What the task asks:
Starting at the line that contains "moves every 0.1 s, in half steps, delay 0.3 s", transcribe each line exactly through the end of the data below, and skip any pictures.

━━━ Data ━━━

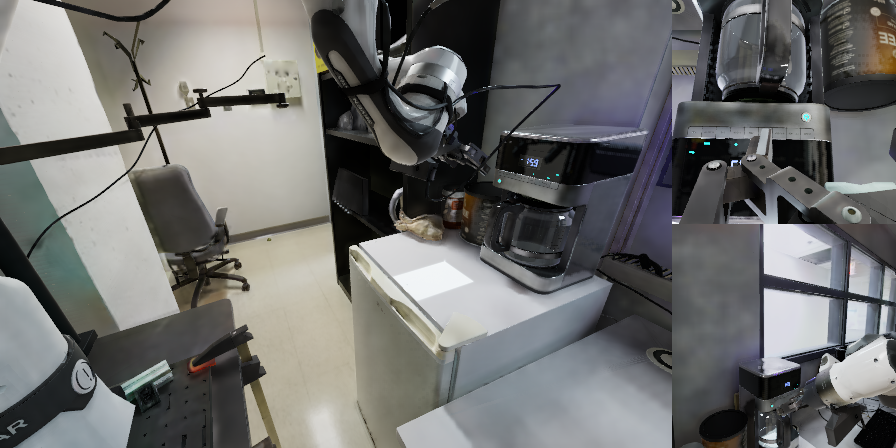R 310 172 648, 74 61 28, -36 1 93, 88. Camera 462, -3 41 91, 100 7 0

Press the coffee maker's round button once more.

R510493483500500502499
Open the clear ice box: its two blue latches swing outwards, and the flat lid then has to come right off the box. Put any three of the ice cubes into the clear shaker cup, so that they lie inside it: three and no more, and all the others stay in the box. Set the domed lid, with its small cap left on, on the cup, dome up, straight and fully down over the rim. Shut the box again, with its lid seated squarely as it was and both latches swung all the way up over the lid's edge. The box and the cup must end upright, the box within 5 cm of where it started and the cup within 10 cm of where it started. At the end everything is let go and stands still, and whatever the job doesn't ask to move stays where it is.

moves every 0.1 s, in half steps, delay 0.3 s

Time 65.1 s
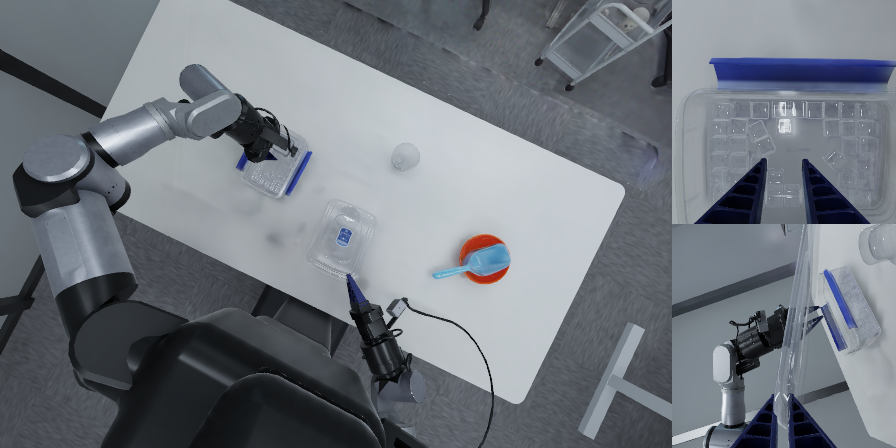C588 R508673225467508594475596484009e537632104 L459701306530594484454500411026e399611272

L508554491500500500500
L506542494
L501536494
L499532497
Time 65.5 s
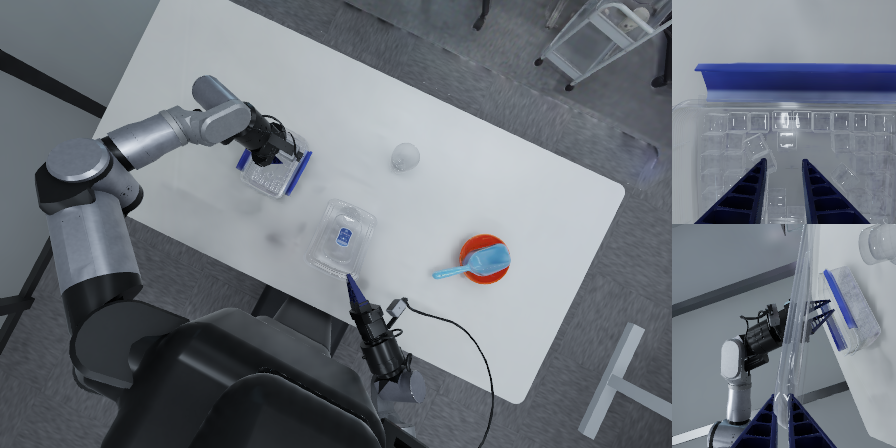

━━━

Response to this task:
moves every 0.1 s, in half steps, delay 0.3 s

Time 65.1 s
C588 R508673225467508594475596484009e537632104 L459701306530594484454500411026e399611272

L508554491500500500500
L506542494
L501536494
L499532497
Time 65.5 s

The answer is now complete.